Por Pilar Sampietro
Trabajo en un barrio en construcción. Durante los últimos años, cuando nos mudamos desde el centro de la ciudad, he vivido las etapas de euforia constructiva, demolición de fábricas emblemáticas y cercado de solares que quedaban abandonados por la crisis tras una reja amenazadora. Cuando llegamos, andábamos hasta el metro atajando por un descampado en el que veía crecer "malas hierbas" hasta que un día mi amigo Evarist March me corrigió: no hay malas hierbas. Todas tienen una función y más aún en la ciudad. Evarist lleva adelante con amor y entusiasmo su pequeña empresa Natural walks, con la que se dedica a descubrir la fauna urbana que crece y sobrevive entre el cemento. Promueve excursiones hortícolas a las que llegas en metro y te hace distinguir entre el gusto picante de un trébol y el dulce sabor de una capuchina de balcón, todo comestible. Este es su trabajo.
Así que ya me veis cruzando al estilo Marcovaldo, como si estuviera en pleno campo, sorteando adelfas por aquí y descubriendo dientes de león por allí. Los pocos vecinos que quedaban, porque los de ahora pasamos nuestras horas laborales encerrados en los edificios de cristal, paseaban al perro por el solar y les lanzaban el palo a una distancia contenida, con las fronteras puestas en los límites de la obra vecina. Ese olor a campo entre el asfalto era algo tan alentador que pensé en emular a los guerrilla gardening neoyorkinos y favorecer el crecimiento de otras especies vegetales y hasta árboles mediante el lanzamiento también limitado de bolitas Nendo Dango. Su creación es muy sencilla y responde a la enseñanza de un gran inspirador y permacultor japonés desaparecido hace pocos años, Masanobu Fukuoka.
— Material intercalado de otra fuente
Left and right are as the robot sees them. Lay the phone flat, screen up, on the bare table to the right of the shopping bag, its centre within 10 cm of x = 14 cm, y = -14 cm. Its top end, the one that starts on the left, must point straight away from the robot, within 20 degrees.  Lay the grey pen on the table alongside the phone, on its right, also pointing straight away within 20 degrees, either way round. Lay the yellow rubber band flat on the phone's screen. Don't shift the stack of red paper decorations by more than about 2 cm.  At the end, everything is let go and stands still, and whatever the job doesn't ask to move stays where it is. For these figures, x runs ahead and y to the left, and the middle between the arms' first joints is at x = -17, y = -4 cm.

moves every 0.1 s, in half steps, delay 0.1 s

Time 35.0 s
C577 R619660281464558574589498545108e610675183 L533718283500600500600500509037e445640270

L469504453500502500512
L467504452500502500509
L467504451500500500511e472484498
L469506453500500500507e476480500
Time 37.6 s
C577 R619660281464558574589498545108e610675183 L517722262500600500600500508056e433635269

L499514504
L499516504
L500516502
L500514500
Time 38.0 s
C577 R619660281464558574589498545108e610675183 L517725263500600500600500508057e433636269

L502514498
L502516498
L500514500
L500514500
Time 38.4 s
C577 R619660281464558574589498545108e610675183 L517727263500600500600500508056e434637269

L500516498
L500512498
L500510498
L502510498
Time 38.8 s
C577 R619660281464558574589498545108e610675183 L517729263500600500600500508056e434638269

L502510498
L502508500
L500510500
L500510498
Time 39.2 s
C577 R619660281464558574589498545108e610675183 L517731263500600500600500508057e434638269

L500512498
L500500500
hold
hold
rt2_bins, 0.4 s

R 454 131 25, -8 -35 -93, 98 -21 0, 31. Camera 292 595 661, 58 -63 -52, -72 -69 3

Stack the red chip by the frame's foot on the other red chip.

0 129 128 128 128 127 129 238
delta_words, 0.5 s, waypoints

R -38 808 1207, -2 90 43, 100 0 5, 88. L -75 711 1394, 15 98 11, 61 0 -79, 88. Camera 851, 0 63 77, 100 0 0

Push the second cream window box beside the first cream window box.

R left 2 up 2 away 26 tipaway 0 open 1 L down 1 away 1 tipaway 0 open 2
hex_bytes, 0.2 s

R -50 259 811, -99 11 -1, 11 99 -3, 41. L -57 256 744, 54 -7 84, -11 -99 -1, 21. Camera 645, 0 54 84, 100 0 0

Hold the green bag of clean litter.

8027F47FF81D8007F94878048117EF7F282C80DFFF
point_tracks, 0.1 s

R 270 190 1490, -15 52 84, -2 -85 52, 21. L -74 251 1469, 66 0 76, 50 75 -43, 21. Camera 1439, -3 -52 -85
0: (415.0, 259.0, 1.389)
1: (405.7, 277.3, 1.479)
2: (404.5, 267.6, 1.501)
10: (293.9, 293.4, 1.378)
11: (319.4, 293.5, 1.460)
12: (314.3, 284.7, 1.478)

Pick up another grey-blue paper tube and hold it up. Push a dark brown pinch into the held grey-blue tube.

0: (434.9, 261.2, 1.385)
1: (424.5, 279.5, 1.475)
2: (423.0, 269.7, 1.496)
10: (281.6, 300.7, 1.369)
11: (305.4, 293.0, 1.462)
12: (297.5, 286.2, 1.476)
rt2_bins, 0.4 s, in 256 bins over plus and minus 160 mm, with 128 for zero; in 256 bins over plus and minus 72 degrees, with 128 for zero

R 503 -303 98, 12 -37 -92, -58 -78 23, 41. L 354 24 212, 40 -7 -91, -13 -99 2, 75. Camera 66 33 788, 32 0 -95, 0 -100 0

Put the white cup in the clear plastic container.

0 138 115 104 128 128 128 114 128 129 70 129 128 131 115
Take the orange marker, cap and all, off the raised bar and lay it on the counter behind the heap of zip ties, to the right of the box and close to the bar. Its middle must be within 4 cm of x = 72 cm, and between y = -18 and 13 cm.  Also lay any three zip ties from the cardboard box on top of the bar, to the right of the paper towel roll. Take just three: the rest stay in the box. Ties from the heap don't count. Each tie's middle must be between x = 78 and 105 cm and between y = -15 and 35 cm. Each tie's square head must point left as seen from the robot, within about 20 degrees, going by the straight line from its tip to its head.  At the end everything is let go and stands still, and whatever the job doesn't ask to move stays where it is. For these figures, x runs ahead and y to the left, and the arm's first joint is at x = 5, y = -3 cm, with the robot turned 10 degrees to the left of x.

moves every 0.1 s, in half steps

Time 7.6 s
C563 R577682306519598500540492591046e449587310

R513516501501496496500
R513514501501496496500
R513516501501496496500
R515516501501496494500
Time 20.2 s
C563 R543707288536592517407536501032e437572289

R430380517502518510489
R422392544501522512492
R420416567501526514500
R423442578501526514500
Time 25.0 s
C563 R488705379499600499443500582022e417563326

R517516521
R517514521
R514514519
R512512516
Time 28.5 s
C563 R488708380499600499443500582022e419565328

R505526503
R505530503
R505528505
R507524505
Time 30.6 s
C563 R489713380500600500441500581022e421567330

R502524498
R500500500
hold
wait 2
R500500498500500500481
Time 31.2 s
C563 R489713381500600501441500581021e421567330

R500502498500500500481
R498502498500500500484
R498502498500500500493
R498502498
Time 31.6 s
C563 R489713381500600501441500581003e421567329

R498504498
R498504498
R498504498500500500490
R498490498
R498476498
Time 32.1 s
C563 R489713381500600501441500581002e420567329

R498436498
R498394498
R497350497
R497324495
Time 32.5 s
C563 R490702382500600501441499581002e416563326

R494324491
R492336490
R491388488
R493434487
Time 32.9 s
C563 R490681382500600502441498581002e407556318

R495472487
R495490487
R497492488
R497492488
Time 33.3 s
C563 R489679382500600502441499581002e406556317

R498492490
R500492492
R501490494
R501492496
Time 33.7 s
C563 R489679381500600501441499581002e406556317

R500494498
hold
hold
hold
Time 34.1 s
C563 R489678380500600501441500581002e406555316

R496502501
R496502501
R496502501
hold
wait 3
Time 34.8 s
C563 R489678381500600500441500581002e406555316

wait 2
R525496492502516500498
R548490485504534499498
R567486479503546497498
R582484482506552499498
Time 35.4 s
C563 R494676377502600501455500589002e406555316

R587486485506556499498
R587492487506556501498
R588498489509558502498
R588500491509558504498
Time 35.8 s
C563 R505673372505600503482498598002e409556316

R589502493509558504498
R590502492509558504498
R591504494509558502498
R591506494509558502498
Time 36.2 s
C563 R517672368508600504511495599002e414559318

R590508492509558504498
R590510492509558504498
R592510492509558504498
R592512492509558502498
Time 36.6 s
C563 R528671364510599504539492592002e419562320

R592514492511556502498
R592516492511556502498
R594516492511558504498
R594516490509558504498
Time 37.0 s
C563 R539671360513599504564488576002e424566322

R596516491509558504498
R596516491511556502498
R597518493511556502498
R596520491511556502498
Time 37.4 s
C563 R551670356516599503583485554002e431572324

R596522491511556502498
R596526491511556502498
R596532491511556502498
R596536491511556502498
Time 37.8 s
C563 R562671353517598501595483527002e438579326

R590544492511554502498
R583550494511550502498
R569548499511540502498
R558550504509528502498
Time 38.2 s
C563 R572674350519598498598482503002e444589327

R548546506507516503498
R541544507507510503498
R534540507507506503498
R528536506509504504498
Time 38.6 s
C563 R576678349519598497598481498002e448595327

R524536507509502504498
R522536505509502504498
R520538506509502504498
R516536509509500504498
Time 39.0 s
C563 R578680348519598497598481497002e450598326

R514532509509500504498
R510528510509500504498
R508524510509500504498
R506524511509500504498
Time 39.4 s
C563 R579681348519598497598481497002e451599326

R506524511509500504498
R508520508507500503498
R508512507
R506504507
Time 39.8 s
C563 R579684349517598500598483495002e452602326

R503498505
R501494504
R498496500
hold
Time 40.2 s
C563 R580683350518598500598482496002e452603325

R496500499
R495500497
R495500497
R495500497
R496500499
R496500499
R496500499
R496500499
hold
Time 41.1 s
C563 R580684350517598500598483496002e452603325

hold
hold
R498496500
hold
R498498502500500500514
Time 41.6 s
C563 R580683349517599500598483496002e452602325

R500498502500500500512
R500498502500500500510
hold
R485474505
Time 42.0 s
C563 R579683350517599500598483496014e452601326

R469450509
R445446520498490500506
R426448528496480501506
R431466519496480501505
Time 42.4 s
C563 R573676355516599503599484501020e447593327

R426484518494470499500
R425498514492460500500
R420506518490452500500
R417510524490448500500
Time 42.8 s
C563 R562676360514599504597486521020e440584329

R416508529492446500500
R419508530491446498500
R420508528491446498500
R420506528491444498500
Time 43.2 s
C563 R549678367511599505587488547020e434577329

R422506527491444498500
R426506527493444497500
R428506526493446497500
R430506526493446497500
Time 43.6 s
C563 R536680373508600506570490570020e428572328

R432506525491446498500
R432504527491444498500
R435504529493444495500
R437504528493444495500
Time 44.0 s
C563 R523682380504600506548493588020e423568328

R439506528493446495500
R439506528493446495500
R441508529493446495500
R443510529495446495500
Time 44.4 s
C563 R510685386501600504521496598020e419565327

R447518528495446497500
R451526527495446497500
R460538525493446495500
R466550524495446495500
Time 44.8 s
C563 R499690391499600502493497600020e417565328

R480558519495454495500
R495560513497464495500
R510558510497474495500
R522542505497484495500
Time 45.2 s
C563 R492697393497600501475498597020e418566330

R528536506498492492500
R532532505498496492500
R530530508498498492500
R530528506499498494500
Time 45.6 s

Él nos mostró cómo es la "Revolución de una brizna de paja". Y como entiendo que tú estás en estos momentos pensando en convertir en bosque ese solar lleno de escombros que tienes cerca de casa aquí te linko con un lugar donde te muestran de forma práctica cómo crear bolitas Nendo Dango.
Ayer con las legañas todavía puestas me crucé con un padre que empujaba el cochecito en dirección al cole. El niño llevaba en la mano un ramito hecho con unas cuantas flores amarillas de cerrajas que sobrevivieron en una esquina del solar y otras pocas campanillas de la única enredadera que se salvó. Llegando al edificio vecino, un gato sentado y tranquilo montaba guardia junto a los zapatos de los oficinistas en el momento de la charla y el cigarro. El gato, desalojado de su casa y el niño, con el ramo urbano de la amenazada biodiversidad. Fue entonces cuando me pregunté: ¿seguirá la vida bajo el asfalto?